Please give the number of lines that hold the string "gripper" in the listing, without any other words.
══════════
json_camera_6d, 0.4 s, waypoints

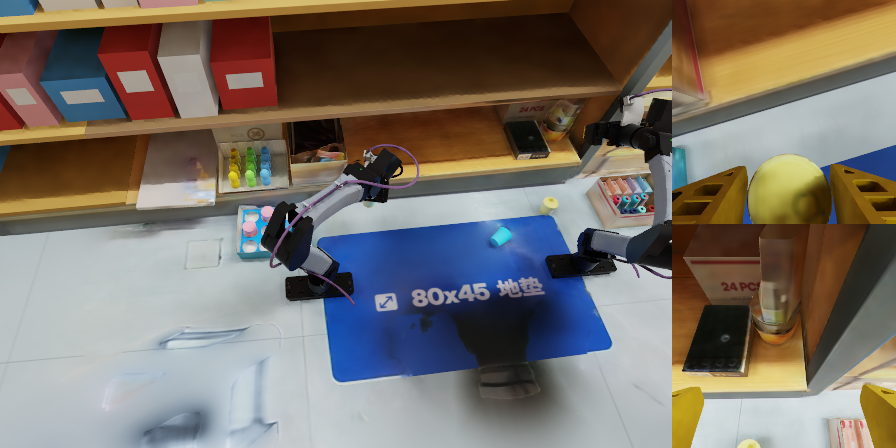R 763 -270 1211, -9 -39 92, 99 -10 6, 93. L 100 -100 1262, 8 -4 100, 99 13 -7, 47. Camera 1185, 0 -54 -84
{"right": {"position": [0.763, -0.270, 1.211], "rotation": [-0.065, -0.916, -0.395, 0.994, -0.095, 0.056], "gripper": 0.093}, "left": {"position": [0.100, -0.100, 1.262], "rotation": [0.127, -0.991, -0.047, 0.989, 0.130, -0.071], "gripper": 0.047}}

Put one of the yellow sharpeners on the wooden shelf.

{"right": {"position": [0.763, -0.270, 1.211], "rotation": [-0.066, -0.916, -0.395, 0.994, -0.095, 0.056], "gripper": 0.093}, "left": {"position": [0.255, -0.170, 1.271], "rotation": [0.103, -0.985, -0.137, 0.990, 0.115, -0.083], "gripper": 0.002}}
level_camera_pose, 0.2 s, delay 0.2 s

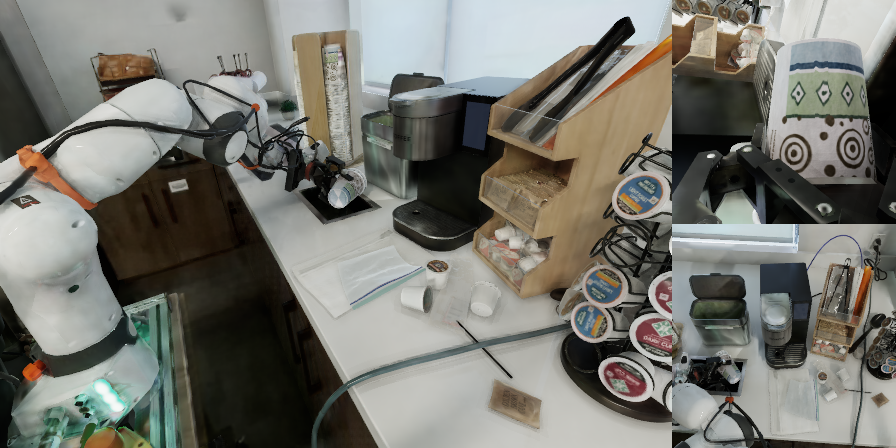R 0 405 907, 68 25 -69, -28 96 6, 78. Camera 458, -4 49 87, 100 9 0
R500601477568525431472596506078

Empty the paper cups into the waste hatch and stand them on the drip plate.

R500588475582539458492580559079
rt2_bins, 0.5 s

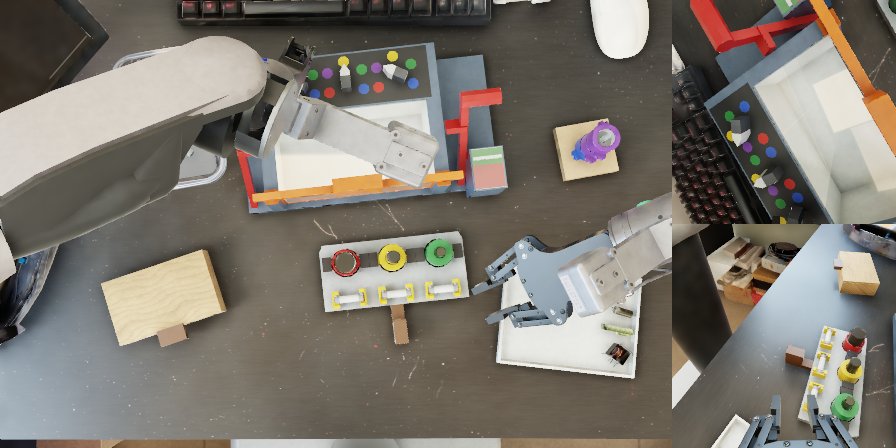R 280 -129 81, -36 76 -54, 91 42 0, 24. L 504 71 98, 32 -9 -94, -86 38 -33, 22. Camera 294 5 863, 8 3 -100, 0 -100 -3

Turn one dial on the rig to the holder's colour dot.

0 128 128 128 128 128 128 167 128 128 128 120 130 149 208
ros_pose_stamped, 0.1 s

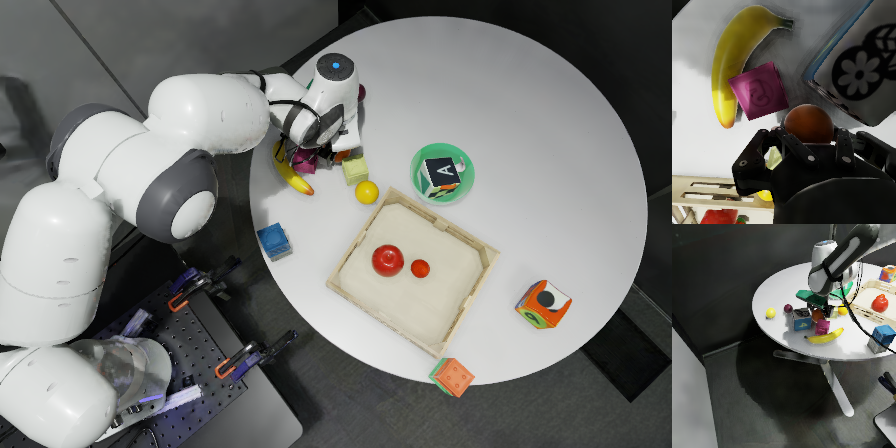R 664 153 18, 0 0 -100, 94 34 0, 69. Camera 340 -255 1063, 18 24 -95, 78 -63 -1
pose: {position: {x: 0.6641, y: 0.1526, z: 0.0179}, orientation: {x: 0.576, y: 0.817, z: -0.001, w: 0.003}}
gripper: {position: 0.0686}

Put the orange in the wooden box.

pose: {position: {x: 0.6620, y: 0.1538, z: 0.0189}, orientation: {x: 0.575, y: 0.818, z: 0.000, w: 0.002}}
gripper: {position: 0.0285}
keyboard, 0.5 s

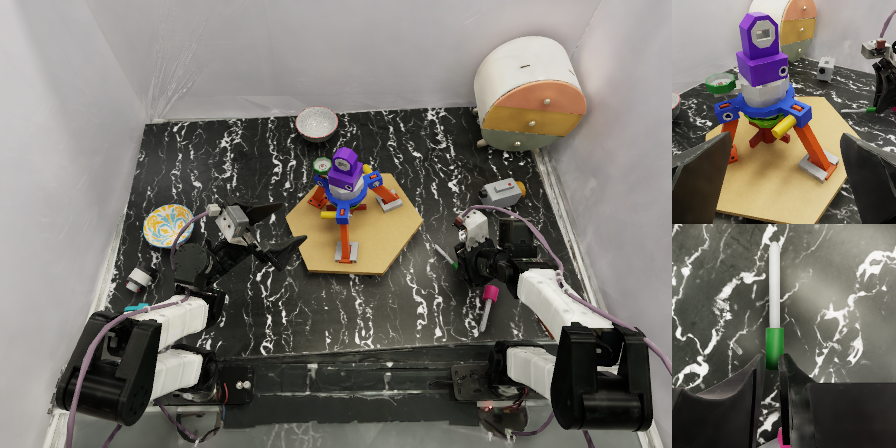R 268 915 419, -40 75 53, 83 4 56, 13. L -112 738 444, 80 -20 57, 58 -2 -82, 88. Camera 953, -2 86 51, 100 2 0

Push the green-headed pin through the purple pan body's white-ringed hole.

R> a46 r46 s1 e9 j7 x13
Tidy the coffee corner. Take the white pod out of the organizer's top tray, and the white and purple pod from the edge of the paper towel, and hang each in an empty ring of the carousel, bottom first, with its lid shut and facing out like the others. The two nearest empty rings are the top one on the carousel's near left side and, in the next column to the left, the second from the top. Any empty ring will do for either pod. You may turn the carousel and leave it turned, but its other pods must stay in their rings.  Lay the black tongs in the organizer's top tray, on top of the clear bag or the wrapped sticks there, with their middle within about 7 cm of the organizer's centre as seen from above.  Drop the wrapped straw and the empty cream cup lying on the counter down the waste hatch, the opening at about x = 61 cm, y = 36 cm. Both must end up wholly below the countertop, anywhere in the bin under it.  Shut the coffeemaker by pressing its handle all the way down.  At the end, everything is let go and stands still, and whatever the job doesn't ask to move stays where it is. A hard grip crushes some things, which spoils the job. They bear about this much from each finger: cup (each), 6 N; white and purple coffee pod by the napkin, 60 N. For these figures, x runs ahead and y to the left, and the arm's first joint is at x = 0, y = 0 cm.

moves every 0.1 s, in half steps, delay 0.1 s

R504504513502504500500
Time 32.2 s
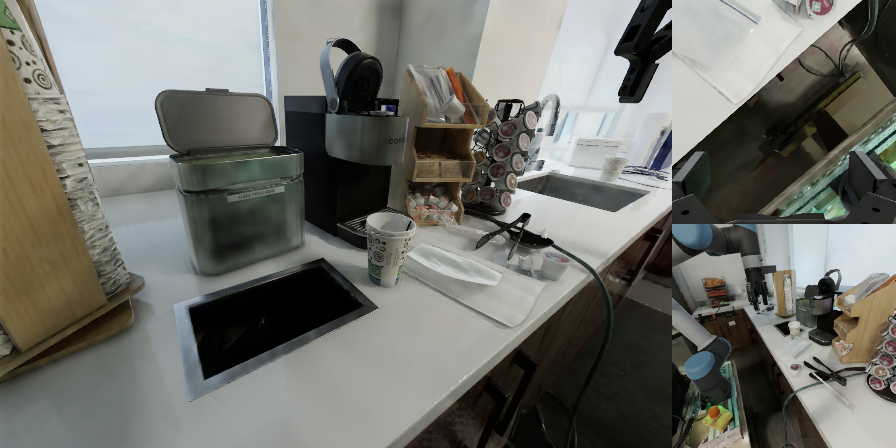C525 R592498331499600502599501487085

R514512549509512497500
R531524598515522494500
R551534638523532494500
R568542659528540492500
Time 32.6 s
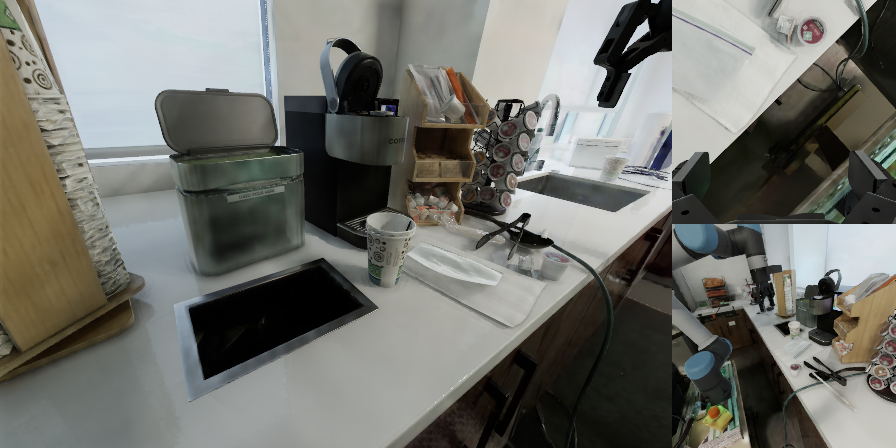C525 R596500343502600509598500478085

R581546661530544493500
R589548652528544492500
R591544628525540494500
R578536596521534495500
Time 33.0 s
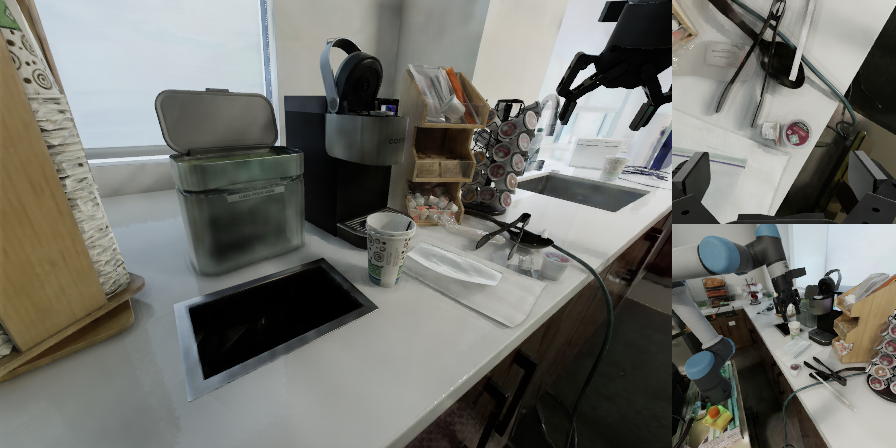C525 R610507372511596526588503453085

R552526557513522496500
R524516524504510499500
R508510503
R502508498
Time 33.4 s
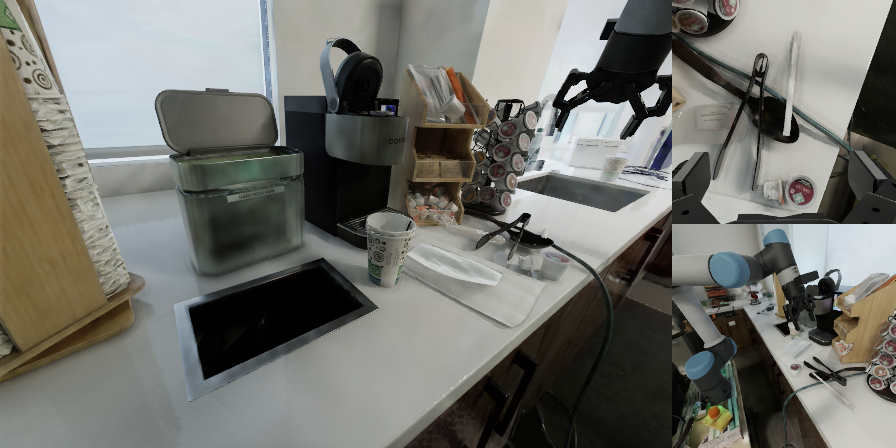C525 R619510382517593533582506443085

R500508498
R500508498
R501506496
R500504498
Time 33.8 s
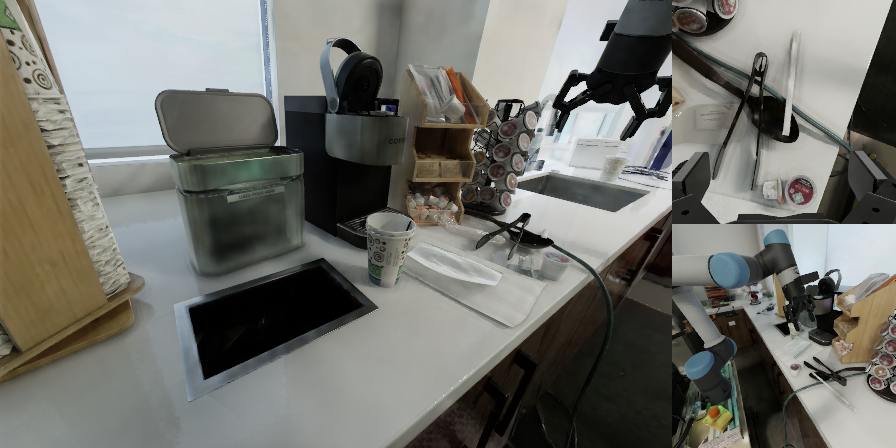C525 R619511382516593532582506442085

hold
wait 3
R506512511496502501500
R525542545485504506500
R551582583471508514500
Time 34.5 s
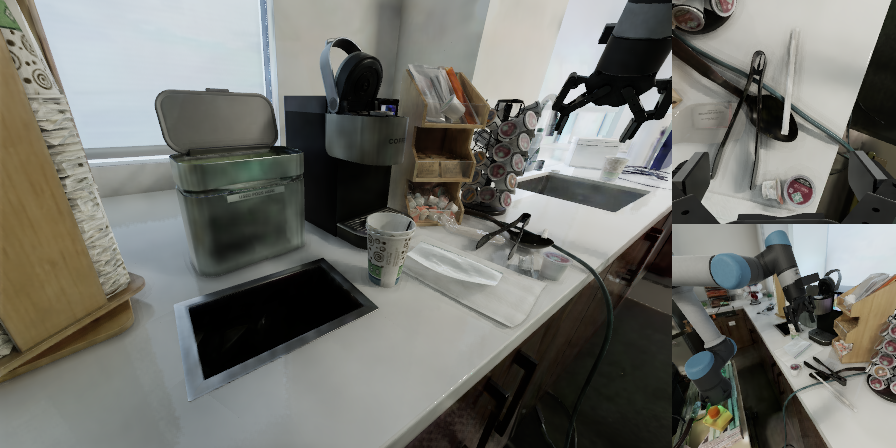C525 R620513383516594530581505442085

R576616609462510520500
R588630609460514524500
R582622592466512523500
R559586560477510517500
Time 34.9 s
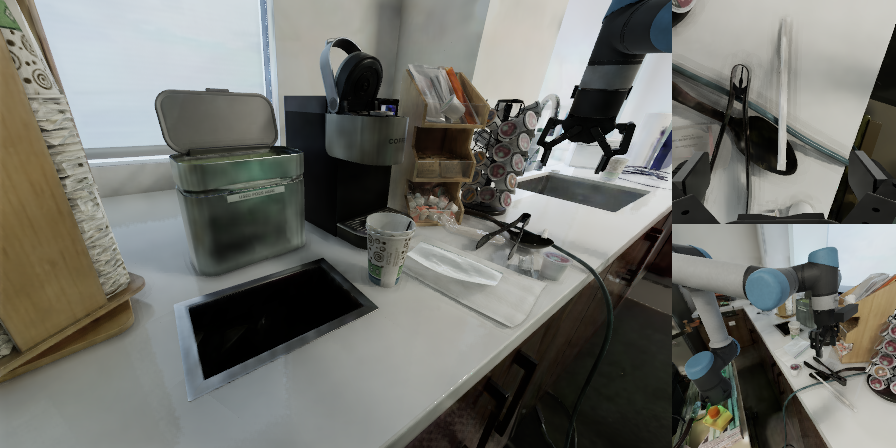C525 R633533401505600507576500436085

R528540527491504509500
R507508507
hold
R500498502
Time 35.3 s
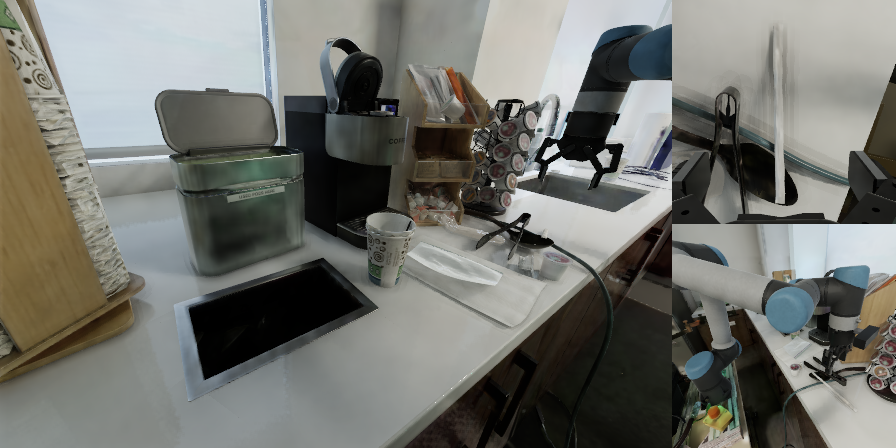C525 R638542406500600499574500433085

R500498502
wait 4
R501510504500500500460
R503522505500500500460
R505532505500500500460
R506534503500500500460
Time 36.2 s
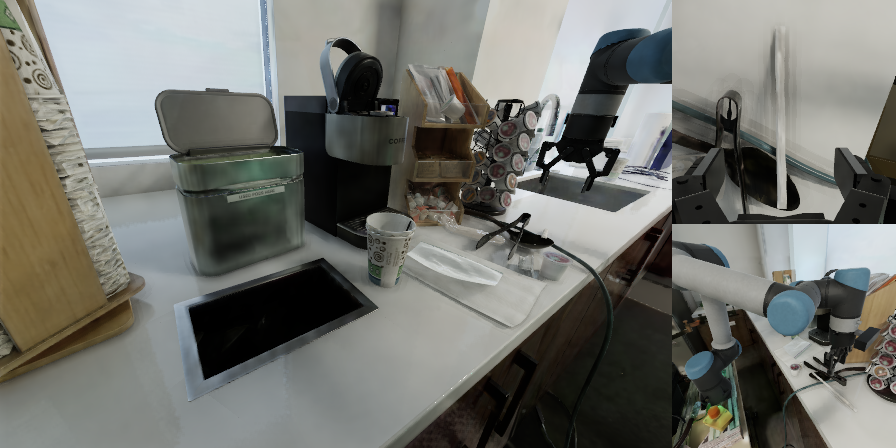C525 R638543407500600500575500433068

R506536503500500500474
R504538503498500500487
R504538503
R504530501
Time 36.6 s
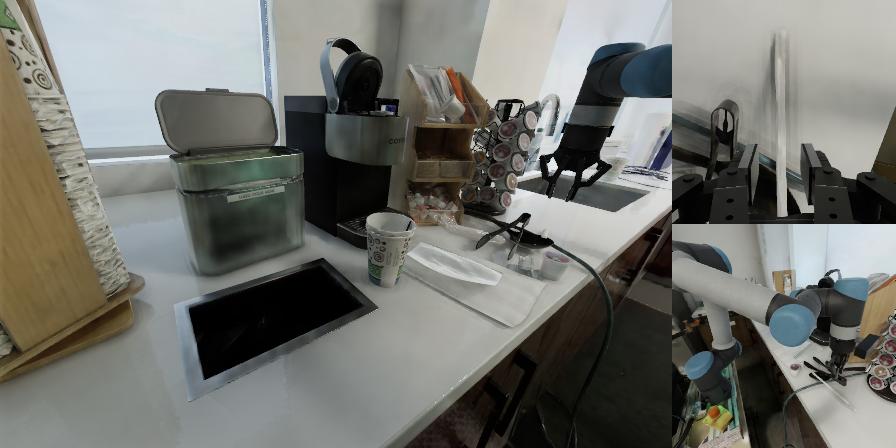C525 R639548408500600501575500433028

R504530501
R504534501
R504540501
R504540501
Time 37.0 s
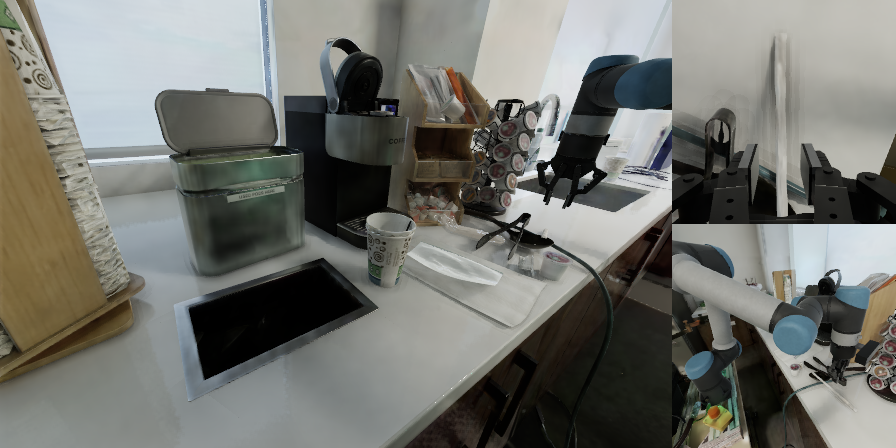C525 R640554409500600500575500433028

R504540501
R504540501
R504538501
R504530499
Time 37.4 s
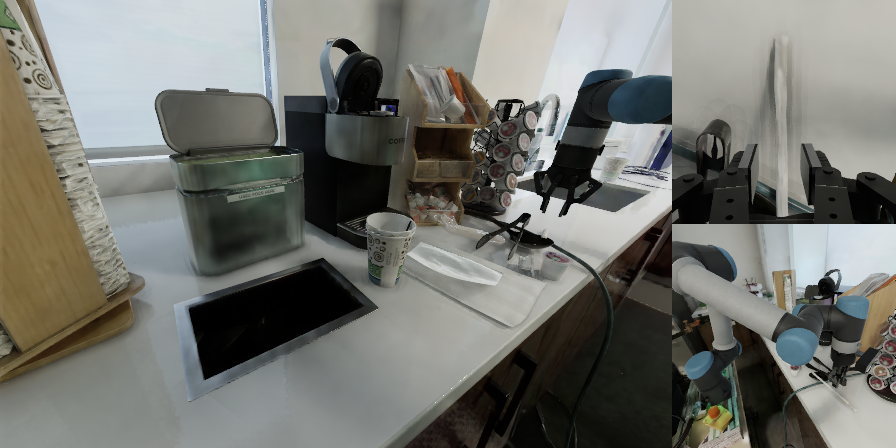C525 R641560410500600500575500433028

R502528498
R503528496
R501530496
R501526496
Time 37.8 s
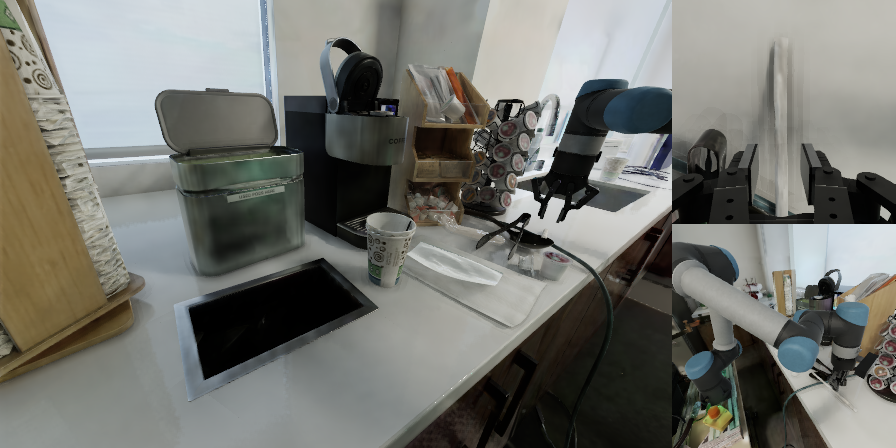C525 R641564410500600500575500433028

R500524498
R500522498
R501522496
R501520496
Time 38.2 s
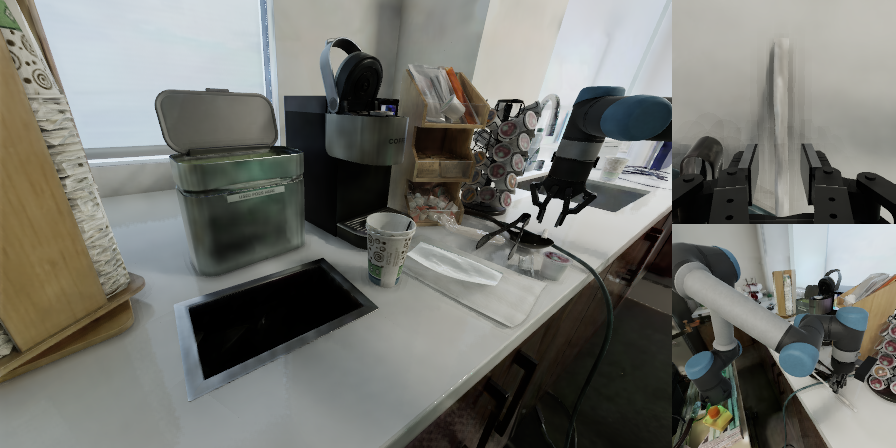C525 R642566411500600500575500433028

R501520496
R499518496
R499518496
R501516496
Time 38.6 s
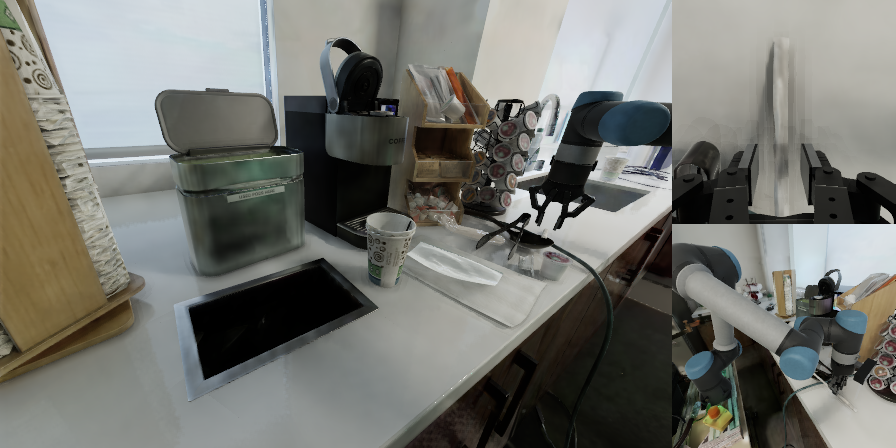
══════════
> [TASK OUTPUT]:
4